Em um ambiente Windows que havia sido comprometido, um peri...

Pode-se perguntar por que a posição, visualização ou tamanho de uma determinada janela de pasta é importante para os investigadores forenses. Embora essas propriedades possam não ser muito valiosas para uma investigação, o Windows cria vários artefatos adicionais ao armazenar essas propriedades no registro, dando ao investigador uma grande visão da pasta, histórico de navegação de um suspeito, bem como detalhes de qualquer pasta que pode não existir mais em um sistema (devido à exclusão ou por estar localizado em um dispositivo removível).

Para o Windows 7 e posterior, os shellbags também são encontrados no hive UsrClass.dat:

• HKCRConfigurações LocaisSoftwareMicrosoftWindowsShellBags
• HKCRConfigurações LocaisSoftwareMicrosoftWindowsShellBagMRU

fonte: https://www-magnetforensics-com.translate.goog/blog/forensic-analysis-of-windows-shellbags/?_x_tr_sl=en&_x_tr_tl=pt&_x_tr_hl=pt-BR&_x_tr_pto=sc

Integrado ao Microsoft Windows está a capacidade do sistema operacional de rastrear as preferências de exibição de janela do usuário específicas do Windows Explorer. Essas informações, chamadas de informações “ShellBag”, são armazenadas em vários locais no Registro do Windows no sistema operacional Windows.

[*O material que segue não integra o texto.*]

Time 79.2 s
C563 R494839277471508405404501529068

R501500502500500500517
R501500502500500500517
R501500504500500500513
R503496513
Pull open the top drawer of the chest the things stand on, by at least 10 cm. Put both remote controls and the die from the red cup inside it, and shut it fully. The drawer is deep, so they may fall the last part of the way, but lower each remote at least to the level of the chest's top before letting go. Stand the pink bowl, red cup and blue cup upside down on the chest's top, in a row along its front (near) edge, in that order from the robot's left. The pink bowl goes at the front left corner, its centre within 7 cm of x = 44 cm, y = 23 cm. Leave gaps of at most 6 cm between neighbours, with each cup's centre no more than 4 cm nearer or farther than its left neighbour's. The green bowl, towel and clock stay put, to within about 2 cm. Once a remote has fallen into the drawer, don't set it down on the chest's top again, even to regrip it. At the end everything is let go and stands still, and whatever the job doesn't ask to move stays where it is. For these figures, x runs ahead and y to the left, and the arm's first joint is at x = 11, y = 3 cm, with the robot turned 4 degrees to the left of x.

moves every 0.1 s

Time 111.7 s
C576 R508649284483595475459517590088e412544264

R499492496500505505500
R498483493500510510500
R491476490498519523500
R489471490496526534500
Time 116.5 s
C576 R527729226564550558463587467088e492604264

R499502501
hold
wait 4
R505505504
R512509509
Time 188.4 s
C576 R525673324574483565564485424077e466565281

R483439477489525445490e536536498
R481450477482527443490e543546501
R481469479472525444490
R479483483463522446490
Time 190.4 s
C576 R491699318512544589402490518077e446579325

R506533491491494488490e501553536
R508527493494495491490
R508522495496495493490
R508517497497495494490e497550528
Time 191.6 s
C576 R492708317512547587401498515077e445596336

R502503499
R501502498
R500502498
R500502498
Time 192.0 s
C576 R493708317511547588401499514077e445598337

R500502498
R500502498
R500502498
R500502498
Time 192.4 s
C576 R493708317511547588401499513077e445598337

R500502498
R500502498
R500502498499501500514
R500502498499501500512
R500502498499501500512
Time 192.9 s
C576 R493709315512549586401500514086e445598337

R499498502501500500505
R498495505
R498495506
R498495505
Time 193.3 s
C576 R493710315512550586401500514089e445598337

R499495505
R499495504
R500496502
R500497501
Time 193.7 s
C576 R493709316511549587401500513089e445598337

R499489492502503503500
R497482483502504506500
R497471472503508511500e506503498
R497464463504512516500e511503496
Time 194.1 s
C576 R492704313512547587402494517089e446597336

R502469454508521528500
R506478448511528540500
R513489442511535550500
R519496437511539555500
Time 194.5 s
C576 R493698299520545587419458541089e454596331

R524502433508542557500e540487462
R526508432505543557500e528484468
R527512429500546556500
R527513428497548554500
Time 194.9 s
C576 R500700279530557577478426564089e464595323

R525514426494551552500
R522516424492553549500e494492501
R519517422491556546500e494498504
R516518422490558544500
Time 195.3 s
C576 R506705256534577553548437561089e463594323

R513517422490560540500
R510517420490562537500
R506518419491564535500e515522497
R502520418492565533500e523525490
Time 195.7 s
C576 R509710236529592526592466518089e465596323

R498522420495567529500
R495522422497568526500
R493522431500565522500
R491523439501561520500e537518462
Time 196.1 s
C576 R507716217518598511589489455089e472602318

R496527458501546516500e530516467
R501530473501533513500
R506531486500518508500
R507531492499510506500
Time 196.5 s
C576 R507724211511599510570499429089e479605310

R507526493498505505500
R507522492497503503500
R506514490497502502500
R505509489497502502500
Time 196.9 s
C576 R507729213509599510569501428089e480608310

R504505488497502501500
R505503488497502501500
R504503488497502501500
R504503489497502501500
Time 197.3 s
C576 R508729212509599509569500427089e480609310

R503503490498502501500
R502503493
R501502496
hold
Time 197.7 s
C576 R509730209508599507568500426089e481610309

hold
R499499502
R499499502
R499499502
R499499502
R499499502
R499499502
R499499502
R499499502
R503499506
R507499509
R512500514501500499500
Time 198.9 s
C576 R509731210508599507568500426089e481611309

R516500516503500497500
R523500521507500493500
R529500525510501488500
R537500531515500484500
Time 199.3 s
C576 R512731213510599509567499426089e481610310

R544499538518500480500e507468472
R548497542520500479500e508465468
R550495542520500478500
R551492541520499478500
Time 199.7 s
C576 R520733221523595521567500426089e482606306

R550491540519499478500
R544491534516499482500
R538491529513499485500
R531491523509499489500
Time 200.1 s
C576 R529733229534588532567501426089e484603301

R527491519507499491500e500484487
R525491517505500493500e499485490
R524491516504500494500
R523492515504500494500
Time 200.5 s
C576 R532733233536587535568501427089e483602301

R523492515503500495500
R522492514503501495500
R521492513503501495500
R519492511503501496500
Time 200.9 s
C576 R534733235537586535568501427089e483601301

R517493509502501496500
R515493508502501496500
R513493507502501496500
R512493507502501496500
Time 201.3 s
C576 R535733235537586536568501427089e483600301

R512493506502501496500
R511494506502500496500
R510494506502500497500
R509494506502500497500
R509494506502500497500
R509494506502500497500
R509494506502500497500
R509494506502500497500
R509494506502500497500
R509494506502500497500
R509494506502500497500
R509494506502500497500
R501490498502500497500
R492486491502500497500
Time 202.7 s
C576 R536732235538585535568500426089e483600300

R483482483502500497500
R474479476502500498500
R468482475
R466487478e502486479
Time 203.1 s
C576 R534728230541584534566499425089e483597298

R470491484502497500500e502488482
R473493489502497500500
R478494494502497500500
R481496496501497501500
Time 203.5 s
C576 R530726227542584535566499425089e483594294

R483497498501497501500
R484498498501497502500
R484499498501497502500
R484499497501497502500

Alternativa correta: D - Shellbags

A questão aborda a análise forense em ambientes Windows, focando em como identificar pastas que foram acessadas por um usuário específico. Esse tipo de análise é crucial em investigações de segurança, onde é necessário rastrear atividades e acesso a arquivos e pastas dentro do sistema operacional.

Para resolver essa questão, é importante conhecer diferentes componentes e ferramentas do Windows que armazenam dados sobre atividades do sistema e usuários. Vamos analisar cada alternativa para entender por que a correta é a alternativa D.

SAM (Security Account Manager): O SAM armazena informações sobre contas de usuários e senhas no Windows. Embora seja crucial para segurança e autenticação, ele não registra especificamente quais pastas foram acessadas por um usuário.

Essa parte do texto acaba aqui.